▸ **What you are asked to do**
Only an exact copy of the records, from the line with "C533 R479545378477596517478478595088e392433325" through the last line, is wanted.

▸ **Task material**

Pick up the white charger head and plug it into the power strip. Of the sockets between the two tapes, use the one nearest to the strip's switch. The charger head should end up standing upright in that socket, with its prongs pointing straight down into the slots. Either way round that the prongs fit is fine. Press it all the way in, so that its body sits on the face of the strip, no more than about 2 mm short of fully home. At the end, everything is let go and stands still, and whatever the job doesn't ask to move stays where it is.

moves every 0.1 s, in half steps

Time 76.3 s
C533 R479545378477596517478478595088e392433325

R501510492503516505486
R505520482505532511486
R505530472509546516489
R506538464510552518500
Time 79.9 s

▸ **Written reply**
C533 R479545378477596517478478595088e392433325

R501510492503516505486
R505520482505532511486
R505530472509546516489
R506538464510552518500
Time 79.9 s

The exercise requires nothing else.